In March 2006, the director, Ruben Grijalva, invited me to meet with him and his staff to explore how to resolve the stalemate. We agreed at this meeting that success would require a consensus among the environmental community, the timber industry, and CDF. Despite skepticism from others in the meeting, Director Grijalva and I agreed that a consensus was possible. This meeting marked the turn from confrontation to cooperation.

Soon after this meeting, I met with several timber industry leaders, and we agreed to form a non-official "Mendocino Working Group." The group had three owners/managers of timber mills, one of whom managed one of the largest timber holdings in the county, the largest timber logging operator, a local, senior Sierra Club activist, and me1. Over the next months we worked cooperatively to resolve differences and come up with a consensus plan for resuming operation. The group issued its proposal in November 2006.

The Working Group's proposal arrived while the Board of Forestry and CDF, responding to the continuing outpouring of public concern, were working to develop a more environmentally conscious approach to management. The Board welcomed the proposal, as did the Director of CDF. The staff of CDF was initially resistant to the Working Group's suggestions, but bit by bit, they incorporated the suggestions in a new "Alternative G." Through all of 2007, the Working Group continued to negotiate with CDF.

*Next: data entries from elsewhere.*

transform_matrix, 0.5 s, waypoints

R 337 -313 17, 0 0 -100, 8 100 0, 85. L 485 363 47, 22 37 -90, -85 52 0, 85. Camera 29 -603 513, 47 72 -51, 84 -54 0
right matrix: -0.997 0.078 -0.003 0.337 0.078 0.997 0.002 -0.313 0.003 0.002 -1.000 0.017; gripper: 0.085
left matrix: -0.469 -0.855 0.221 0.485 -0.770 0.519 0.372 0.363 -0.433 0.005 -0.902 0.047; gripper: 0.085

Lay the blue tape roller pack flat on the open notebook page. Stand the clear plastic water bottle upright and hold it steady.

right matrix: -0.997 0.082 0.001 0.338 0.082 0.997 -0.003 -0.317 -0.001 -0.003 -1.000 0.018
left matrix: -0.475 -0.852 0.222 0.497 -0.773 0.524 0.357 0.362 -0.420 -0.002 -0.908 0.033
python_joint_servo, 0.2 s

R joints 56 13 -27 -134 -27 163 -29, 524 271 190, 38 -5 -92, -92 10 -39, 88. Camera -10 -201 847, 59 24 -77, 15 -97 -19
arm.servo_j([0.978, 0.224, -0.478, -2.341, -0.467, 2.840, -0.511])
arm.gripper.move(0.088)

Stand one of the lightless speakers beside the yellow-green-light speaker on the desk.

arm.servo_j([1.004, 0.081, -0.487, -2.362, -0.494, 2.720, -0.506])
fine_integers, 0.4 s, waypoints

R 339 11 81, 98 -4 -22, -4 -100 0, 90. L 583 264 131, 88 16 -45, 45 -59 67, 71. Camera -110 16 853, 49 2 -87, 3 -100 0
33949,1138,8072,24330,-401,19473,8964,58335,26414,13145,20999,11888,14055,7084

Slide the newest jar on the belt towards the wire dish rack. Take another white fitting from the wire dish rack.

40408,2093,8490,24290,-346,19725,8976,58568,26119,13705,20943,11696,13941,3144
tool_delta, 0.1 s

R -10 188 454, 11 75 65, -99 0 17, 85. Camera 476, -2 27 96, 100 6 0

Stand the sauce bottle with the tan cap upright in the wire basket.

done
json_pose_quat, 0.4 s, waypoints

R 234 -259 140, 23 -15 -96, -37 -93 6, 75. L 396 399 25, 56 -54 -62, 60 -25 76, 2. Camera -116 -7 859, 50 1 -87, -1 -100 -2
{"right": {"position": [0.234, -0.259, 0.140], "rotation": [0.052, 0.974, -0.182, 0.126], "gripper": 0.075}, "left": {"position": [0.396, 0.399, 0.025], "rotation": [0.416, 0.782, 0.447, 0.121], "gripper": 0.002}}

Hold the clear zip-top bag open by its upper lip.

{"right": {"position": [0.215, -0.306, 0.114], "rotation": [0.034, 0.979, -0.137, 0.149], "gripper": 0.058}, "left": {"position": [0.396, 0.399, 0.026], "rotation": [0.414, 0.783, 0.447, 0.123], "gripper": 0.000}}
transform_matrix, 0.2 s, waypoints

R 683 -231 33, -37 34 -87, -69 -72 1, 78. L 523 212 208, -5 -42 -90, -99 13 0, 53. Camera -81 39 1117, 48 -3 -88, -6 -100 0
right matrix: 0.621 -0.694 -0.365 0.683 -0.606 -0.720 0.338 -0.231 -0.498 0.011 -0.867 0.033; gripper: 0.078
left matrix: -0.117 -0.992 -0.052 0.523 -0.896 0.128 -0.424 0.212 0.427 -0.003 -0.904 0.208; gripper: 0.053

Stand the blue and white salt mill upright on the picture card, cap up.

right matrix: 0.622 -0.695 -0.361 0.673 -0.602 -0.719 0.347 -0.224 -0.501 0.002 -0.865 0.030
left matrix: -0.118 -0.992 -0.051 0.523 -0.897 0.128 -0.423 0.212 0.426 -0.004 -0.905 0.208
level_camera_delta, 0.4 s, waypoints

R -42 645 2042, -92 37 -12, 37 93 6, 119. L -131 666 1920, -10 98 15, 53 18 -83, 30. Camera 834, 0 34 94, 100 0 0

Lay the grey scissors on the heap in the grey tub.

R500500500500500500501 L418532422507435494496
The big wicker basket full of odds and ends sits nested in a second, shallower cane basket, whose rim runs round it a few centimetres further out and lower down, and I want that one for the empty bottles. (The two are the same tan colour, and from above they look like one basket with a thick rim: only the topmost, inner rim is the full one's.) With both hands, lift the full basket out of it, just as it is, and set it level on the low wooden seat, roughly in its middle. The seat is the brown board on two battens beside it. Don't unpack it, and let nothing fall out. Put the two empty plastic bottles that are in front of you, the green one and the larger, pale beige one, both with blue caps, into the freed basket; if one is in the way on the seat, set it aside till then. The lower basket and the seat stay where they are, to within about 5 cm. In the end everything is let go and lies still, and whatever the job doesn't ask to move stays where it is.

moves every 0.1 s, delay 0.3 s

In January of 2008, the Board of Forestry approved a new management plan that contained the essential features of the Working Group's consensus plan. With this approval, the state can now legally resume logging in Jackson State. What does this development mean for the forest and the public interest?

A new "Jackson Advisory Group" is currently being appointed. It will have a balance of people with environmental, conservation, timber, and science concerns. Its charge is to work during the next three years to develop a consensus on a long-term landscape, recreation, research, and management plan. The advisory group seems likely to draw upon local people with interests and expertise, as well as upon experts in and out of government.

During the time the public is working with the advisory group to develop a consensus management plan, until the end of 2010, all harvests in Jackson Forest will take place under strong protections "to assure that long-term planning options, particularly in sensitive areas, will not be precluded."

Protections include avoiding harvests in areas that have not been entered since 1920, or that have a significant density of large trees (with some possible initial exceptions), review of all harvest plans by the advisory group (which will provide a forum for public input), harvesting only by selection methods (no clearcuts), and retaining at least 70 percent of tree
canopy (or the equivalent) and not reducing the average tree diameter in the harvested stands.

Thanks to reform legislation, revenues from harvests in Jackson Forest will only be able to be spent within the state forest system. During the first three years, harvest levels will further be limited only to those needed to finance operations
of Jackson Forest. Harvest levels will be a fraction of those occurring during the late 1990's.

Before the end of 2010, the advisory group will convey its recommendations for changes in the management plan to the Board and the Director. Given the high visibility of the advisory group, rejection of its recommendations will be politically difficult.

We truly seem to be at the beginning of a revolution in the management of our public forest. Though we are not yet at the end of the process, it is time to extend thanks to all of those in the community, the timber industry, the Board of Forestry, and most especially the Director of the Department of Forestry, Ruben Grijalva, and his staff, whose hard work and willingness to seek consensus brought us to the present point.